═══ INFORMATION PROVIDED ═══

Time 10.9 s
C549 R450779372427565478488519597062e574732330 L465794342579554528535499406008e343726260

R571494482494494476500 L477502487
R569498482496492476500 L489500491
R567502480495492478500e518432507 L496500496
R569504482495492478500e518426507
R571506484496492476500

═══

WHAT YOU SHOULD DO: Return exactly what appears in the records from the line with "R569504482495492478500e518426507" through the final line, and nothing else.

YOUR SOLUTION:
R569504482495492478500e518426507
R571506484496492476500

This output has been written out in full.